Monday, September 02, 2013

German Central Banker Warns against Interconnectedness of Derivatives Central Counterparties in EMIR-Dodd-Frank Age

While praising the compromise agreement between the CFTC and the European Commission on cross-border derivatives regulation as evidence that global policymakers are pulling together, Andreas Dombret, the member of the Deutsche Bundesbank Executive Board with oversight of financial stability, cautioned that Dodd-Frank Act and EMIR regulatory requirements could turn central counterparties into “juggernauts” of the international financial system that must be closely monitored.  As such, he advised that every central counterparty must have robust risk management structures in place. As competition among central counterparties grows more and more intense, a race to the bottom could ensue as they undercut each other in terms of the size and quality of their margin requirements. Regulators and policymakers must prevent this from happening by, among other things, assuring that the central counterparties’ models for calculating margin requirements are sufficiently conservative.
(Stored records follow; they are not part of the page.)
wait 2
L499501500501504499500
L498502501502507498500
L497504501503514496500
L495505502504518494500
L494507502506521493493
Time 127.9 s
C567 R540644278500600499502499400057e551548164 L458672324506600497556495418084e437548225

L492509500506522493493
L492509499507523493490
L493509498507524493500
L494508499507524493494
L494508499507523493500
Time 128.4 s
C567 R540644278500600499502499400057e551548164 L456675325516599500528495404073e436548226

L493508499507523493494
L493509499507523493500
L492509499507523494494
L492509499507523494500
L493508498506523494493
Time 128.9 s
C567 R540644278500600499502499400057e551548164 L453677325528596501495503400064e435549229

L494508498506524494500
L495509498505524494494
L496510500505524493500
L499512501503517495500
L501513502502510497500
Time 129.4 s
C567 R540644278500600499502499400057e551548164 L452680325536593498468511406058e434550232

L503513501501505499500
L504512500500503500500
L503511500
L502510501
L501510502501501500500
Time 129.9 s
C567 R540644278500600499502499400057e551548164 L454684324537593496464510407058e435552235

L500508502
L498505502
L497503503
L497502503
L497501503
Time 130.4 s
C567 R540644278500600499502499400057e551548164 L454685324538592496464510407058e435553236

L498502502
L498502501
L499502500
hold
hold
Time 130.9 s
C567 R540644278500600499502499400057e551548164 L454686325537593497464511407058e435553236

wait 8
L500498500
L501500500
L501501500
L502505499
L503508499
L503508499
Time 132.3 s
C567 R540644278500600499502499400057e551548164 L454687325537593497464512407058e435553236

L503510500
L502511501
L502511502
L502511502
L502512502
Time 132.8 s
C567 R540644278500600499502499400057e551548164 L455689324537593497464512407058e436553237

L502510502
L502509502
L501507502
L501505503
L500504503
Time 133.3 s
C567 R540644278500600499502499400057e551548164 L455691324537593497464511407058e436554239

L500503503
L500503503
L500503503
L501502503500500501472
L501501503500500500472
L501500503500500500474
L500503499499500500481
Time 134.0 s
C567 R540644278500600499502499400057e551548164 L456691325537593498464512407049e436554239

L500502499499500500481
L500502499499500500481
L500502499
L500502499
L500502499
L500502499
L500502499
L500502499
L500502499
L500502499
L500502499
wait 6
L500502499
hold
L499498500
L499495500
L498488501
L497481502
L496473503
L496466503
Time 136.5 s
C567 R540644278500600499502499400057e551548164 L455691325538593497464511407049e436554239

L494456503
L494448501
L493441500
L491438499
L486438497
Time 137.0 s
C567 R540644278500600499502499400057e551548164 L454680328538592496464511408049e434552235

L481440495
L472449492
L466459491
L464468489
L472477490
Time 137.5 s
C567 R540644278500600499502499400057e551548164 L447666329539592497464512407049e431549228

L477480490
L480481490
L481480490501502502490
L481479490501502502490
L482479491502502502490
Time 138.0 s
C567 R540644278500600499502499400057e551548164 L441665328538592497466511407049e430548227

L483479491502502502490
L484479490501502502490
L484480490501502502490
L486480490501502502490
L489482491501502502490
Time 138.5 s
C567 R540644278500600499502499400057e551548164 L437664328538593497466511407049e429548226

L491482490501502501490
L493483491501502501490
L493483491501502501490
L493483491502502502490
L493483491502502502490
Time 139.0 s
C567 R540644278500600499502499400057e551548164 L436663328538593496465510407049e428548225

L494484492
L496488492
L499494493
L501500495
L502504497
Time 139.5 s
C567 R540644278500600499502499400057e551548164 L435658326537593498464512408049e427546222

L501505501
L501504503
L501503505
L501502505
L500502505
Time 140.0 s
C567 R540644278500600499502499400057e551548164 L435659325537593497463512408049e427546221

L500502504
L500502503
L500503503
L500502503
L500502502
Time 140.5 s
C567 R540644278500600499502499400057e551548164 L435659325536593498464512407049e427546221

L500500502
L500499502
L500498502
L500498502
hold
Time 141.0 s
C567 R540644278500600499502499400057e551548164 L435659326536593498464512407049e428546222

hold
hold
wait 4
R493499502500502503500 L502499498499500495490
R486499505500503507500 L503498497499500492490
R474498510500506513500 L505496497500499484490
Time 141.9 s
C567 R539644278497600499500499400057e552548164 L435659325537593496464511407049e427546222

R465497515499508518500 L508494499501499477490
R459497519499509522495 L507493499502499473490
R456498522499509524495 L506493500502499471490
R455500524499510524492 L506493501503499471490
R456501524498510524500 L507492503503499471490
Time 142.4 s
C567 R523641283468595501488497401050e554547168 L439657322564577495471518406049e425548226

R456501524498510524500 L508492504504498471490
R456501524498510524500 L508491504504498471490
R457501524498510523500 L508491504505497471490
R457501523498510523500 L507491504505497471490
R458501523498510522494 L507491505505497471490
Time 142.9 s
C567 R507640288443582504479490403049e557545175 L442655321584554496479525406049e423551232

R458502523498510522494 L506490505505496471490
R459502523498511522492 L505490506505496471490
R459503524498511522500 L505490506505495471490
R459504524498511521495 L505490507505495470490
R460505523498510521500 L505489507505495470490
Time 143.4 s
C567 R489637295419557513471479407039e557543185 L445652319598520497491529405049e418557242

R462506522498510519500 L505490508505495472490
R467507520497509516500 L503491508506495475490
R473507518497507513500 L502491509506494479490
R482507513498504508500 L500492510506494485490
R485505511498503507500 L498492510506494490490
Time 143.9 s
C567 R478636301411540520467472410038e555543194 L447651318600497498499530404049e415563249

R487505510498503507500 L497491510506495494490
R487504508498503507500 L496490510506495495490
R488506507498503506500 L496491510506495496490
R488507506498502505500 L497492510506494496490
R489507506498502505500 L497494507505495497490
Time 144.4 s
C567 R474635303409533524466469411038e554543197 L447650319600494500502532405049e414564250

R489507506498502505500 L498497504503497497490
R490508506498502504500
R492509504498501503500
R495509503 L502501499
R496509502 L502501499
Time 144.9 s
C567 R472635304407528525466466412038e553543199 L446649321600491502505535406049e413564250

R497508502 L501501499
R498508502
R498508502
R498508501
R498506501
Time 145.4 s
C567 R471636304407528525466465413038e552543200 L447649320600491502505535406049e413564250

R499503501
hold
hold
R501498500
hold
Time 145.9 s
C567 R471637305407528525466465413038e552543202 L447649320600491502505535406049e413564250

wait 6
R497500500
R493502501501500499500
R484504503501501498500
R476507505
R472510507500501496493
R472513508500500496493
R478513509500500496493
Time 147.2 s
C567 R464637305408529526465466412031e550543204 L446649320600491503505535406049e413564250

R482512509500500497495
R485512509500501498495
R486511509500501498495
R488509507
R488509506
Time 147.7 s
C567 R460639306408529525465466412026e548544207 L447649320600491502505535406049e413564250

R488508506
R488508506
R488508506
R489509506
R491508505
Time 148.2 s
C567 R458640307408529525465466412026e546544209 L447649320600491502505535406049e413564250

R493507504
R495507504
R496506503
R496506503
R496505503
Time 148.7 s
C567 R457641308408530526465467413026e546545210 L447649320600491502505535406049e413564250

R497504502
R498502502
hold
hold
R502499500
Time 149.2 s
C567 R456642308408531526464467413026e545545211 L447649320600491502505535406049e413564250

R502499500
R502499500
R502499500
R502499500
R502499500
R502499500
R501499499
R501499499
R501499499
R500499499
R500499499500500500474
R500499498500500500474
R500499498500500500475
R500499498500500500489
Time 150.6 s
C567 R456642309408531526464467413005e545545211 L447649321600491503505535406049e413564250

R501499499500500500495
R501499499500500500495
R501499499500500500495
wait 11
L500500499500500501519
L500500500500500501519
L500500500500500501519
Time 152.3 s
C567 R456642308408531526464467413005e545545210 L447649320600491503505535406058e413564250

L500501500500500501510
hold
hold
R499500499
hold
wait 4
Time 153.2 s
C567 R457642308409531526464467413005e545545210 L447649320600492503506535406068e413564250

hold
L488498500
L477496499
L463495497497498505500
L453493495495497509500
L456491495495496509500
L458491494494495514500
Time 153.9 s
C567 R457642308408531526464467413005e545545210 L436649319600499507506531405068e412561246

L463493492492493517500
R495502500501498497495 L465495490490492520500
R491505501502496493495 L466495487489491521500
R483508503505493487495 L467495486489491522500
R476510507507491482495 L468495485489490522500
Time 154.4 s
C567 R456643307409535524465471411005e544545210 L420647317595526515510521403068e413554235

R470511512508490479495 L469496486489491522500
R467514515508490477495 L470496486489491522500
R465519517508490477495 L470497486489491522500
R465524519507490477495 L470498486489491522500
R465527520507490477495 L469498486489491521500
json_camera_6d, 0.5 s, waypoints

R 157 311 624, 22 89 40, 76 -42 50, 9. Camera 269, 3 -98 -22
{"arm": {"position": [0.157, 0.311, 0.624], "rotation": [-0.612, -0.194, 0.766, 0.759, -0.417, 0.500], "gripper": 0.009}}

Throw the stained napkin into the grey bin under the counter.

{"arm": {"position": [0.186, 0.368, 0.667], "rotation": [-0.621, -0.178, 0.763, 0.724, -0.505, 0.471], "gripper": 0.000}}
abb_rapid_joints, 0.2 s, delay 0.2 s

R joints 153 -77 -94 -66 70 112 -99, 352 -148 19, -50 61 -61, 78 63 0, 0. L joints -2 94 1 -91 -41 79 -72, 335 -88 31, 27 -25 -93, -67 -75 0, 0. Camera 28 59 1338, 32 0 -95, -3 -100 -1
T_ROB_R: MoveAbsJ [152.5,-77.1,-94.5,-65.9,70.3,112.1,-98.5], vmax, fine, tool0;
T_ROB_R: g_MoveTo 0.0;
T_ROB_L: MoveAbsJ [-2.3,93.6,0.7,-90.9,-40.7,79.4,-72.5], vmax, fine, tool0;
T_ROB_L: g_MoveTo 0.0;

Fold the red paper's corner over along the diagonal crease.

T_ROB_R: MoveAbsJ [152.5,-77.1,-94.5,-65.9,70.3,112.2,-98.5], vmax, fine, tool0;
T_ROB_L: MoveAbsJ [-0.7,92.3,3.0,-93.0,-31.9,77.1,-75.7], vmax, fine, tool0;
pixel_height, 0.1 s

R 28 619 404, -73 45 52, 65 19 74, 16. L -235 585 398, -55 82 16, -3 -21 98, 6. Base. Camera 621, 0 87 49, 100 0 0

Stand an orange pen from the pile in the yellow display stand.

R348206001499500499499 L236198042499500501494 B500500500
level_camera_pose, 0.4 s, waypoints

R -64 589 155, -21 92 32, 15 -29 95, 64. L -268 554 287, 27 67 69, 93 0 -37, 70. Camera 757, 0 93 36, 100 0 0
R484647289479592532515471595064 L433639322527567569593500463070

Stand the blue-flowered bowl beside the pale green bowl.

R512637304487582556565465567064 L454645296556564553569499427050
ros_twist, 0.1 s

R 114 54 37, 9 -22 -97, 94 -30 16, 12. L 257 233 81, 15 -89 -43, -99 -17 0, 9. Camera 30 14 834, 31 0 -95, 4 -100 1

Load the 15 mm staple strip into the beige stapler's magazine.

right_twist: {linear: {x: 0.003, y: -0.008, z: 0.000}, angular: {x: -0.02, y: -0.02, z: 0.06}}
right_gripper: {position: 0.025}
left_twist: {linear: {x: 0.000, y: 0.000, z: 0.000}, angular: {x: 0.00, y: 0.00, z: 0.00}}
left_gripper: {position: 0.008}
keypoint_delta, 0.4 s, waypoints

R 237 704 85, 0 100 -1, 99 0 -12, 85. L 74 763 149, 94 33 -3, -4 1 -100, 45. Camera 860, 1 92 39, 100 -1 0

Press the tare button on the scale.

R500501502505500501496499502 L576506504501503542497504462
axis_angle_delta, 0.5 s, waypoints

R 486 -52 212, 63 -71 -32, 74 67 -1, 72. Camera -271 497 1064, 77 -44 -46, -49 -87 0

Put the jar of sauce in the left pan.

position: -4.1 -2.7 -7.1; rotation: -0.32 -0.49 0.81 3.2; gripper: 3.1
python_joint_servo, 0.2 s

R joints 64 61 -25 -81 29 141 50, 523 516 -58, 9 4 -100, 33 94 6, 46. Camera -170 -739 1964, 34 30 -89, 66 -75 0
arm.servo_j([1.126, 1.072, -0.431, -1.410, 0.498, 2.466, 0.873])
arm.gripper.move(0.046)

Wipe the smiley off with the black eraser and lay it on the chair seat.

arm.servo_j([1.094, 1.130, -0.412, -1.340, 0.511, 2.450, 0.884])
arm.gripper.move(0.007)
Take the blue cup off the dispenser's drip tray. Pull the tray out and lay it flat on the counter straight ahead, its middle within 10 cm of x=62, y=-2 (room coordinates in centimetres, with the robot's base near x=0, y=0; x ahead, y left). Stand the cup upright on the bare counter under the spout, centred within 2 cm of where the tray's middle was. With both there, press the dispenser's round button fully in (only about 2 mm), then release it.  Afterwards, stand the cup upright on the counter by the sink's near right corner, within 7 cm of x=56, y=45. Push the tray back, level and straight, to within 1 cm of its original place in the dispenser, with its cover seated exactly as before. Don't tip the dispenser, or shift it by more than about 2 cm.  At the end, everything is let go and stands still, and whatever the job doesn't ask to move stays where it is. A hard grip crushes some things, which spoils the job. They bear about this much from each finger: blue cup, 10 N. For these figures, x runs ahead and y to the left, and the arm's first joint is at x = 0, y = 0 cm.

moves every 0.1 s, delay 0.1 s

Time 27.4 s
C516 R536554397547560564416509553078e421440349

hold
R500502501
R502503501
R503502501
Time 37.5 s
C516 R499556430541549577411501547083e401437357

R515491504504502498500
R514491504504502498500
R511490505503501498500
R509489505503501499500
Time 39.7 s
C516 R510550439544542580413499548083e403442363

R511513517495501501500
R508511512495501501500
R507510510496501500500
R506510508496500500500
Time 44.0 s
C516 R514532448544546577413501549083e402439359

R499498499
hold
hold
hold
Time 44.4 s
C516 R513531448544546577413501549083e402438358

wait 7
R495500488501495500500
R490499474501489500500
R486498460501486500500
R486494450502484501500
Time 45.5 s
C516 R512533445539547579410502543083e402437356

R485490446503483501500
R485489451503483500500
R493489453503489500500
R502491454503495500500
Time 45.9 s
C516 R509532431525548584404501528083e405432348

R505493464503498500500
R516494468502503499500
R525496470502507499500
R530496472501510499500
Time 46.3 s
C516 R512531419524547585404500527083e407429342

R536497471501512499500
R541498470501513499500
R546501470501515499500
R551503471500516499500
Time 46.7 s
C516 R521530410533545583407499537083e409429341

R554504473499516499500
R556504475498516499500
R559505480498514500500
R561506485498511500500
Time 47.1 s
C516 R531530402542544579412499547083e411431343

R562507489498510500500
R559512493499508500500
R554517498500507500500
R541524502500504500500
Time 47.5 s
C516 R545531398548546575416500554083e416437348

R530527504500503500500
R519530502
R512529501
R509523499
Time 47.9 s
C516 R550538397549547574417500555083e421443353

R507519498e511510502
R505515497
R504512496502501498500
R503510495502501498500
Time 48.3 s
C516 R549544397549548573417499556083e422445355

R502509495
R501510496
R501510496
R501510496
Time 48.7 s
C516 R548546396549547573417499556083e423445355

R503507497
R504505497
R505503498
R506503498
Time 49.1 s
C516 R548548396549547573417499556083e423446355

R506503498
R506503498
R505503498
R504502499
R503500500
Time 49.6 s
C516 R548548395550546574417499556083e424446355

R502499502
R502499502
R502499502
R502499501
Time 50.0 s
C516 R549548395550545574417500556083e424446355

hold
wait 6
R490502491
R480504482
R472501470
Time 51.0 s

In the board member’s view, the main problem with central counterparties is that losses could only be distributed among clearing participants, which is usually a small group of market participants, in particular, global financial institutions, giving rise to potential contagion risks and domino effects. More broadly, the central banker said that financial stability cannot be subordinated to the efficiency of central counterparties. While recognizing that it would be desirable for derivative users if the central counterparties became interconnected because the users would not need to join a number of different central counterparties in order to settle contracts with counterparties that use other central counterparties, the board member warned against the contagion dangers that interconnected central counterparties would represent. All of this serves to illustrate why regulators must continue to keep a close watch on the future development of the derivatives markets. In Europe, he noted, EMIR offers a good starting point for regulators to ensure that the changes now under way help achieve greater stability in the financial system.

Finally, the central banker said that appropriate recovery and resolution regimes need to be available for central counterparties in case of emergencies. The envisaged loss allocation rules are one core element in designing these regimes.